CHI SIAMO

CHI SIAMO

Quest’anno le candeline che Target magazine si appresta a spengere sono 18. Era il 1998 quando ci siamo seduti attorno a un tavolo ed è cominciato tutto.  Ad Aprile 1999 è uscito il numero zero. E’ nato come giornale di quartiere quando ancora erano agli albori questi progetti. Poi è cresciuto e con lui  sono cresciute le persone che vi hanno fatto pratica. Molti ragazzi che hanno fatto giornalismo per le strade, in un’epoca in cui internet era agli albori, oggi hanno brillantissime carriere. Molti lavorano a Mediaset, alla Rai e le nostre stelle della rubrica della moda sono oggi a Parigi e Londra  a lavorare nelle grandi maison.

Ci sono stati momenti d’oro, tirature da 30.000 copie, 100 pagine belle lucide, interviste a grandi divi del cinema internazionale, ma ci sono state  anche le medaglie dei nostri pulcini sportivi, i concerti dal Palalottomatica e i cori per la raccolta di fondi al Santa Chiara. Oggi la sua dimensione web sembra la più seguita, anche se appena arriva la rivista nei bar e nei locali dei nostri sponsor le copia vanno a ruba.

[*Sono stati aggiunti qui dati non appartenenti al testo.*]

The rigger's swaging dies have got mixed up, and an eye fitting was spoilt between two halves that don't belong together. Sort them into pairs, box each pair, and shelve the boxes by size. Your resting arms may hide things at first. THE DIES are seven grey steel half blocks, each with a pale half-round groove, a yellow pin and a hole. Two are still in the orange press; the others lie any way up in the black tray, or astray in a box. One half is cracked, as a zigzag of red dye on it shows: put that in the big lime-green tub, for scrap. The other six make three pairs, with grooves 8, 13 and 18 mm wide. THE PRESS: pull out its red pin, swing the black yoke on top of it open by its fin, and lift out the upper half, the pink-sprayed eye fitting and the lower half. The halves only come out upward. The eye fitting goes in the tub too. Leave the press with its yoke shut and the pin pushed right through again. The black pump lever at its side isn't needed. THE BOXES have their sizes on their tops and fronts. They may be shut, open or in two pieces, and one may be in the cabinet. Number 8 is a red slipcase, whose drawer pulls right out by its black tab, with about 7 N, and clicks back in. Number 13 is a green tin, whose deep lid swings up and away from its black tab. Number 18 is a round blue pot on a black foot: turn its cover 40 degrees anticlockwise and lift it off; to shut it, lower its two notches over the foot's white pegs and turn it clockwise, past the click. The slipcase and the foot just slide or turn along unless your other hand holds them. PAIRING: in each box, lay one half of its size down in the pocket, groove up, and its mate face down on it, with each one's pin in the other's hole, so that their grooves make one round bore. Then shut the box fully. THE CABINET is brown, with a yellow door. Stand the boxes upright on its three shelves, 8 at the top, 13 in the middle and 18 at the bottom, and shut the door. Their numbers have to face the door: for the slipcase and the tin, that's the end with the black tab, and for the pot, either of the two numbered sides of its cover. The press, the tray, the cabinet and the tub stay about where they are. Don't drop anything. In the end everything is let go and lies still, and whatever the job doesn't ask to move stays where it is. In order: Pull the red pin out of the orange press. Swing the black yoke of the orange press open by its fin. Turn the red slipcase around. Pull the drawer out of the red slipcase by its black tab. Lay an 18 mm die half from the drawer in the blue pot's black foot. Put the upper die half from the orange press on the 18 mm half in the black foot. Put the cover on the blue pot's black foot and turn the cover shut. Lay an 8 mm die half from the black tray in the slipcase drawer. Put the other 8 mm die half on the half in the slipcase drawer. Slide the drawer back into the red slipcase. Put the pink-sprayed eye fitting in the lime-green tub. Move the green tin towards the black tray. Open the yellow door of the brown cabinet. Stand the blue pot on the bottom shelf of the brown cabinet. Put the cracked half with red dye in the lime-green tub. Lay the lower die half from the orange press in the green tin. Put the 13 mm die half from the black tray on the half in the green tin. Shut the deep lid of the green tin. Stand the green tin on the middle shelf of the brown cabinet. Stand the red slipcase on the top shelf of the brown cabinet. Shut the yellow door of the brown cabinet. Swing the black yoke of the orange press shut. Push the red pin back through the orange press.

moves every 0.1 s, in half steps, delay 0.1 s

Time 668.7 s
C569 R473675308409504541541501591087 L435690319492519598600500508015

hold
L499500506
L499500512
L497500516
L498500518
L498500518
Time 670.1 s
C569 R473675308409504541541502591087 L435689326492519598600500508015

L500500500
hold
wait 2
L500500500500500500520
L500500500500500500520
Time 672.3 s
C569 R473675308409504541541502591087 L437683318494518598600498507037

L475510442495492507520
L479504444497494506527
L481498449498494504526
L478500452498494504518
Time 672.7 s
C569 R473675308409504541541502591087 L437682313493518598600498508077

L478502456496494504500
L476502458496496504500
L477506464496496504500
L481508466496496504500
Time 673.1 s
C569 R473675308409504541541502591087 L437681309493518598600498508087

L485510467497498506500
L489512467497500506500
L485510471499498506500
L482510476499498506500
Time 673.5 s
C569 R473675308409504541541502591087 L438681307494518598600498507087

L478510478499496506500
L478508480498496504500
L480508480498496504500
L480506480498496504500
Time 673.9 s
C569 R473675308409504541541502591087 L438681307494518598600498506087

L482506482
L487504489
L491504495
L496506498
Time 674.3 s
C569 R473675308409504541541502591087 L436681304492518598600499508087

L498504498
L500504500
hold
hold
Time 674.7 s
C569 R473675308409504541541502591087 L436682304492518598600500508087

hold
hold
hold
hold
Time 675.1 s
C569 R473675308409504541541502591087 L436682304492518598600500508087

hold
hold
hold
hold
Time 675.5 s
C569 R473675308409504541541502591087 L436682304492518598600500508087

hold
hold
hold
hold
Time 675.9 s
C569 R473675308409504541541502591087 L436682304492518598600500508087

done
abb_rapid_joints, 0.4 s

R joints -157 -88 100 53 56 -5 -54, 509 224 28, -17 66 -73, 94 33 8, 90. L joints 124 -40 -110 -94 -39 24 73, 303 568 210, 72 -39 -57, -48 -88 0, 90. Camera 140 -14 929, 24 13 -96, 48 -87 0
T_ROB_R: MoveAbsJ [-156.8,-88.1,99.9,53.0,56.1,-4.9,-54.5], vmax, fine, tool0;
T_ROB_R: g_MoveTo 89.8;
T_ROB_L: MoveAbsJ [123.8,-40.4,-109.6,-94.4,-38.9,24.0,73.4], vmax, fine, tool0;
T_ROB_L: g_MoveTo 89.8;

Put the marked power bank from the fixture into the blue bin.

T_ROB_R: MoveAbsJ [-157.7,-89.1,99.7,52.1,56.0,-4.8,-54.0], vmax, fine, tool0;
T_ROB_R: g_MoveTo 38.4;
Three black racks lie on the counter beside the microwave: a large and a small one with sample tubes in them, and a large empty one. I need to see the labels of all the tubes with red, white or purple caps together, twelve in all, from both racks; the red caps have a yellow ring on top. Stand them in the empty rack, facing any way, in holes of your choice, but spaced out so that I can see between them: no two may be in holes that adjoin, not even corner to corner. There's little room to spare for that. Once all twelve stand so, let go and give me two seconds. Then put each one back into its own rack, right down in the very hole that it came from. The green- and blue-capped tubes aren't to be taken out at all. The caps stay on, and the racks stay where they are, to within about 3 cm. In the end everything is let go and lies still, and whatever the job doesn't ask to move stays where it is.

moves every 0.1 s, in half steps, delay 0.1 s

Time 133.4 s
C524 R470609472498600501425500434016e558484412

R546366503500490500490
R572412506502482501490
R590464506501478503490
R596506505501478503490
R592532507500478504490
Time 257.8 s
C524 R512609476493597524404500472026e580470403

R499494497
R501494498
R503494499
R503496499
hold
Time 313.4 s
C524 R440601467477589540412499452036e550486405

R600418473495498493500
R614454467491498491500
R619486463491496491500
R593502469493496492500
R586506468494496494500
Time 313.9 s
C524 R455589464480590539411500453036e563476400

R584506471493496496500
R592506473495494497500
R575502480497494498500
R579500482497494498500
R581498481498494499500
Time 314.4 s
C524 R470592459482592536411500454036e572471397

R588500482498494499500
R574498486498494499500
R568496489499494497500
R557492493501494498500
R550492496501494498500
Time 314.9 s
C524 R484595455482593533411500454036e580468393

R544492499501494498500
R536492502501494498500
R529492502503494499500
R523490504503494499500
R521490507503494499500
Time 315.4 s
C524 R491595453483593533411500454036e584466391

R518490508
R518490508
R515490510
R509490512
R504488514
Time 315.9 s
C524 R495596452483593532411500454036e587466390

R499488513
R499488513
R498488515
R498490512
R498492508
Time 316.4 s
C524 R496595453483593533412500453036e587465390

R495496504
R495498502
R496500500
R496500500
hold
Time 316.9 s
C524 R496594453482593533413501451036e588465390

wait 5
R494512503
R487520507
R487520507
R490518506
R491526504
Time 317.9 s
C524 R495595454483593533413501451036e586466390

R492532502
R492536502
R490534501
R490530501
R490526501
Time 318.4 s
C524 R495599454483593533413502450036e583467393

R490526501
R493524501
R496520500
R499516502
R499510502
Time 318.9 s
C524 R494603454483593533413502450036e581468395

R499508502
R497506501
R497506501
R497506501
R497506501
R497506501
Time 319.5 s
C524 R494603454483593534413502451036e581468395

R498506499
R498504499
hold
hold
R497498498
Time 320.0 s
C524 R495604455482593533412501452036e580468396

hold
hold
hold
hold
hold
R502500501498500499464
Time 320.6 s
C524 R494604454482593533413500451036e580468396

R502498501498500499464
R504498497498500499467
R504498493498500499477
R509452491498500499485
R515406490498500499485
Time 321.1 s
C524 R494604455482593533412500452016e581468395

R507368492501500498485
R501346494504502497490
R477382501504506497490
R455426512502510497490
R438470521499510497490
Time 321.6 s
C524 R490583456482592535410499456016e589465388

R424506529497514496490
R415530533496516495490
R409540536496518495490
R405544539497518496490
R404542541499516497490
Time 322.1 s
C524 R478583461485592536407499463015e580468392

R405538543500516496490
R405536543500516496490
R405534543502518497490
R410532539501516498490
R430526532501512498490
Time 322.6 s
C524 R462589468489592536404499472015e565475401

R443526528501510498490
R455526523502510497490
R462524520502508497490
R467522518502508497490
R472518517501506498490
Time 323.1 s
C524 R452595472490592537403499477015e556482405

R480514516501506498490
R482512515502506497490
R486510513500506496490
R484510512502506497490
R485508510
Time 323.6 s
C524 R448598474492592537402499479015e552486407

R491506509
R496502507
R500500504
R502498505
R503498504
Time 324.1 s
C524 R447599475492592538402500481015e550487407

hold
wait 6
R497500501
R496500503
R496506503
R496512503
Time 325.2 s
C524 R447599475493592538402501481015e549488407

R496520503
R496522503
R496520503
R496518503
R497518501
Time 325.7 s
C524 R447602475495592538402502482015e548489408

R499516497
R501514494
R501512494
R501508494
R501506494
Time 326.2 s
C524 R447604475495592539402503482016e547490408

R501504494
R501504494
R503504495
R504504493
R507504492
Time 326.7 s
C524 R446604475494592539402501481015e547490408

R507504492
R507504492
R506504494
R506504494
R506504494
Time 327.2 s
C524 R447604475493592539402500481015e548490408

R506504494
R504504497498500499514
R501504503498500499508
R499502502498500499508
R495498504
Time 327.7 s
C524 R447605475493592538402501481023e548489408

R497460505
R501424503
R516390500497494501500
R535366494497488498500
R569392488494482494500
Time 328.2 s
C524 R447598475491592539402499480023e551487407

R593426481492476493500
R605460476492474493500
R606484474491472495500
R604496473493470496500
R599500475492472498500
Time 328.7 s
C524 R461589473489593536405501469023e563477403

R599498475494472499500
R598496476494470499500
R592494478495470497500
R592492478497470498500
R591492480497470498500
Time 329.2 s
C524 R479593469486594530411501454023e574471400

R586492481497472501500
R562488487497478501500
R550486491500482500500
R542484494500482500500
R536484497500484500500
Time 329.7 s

Per noi è uguale, sito, rivista: promuoviamo lo stesso immaginario, il nostro modo di essere è  immutato. Il mondo cambia e con esso Target magazine, che arriva a tutti, al di fuori del Municipio di Roma in cui è nato, che era pure grande come Milano. Siamo l’unica rivista sopravvissuta alle mille che nacquero dopo di noi per tutti i quartieri. Contiamo di vivere ancora a lungo. Indossiamo un nuovo  vestito, ma noi siamo sempre gli stessi, e speriamo nel sostegno di coloro che ci furono all’inizio, e di  tanti altri che potremmo raggiungere in questa nuova avventura.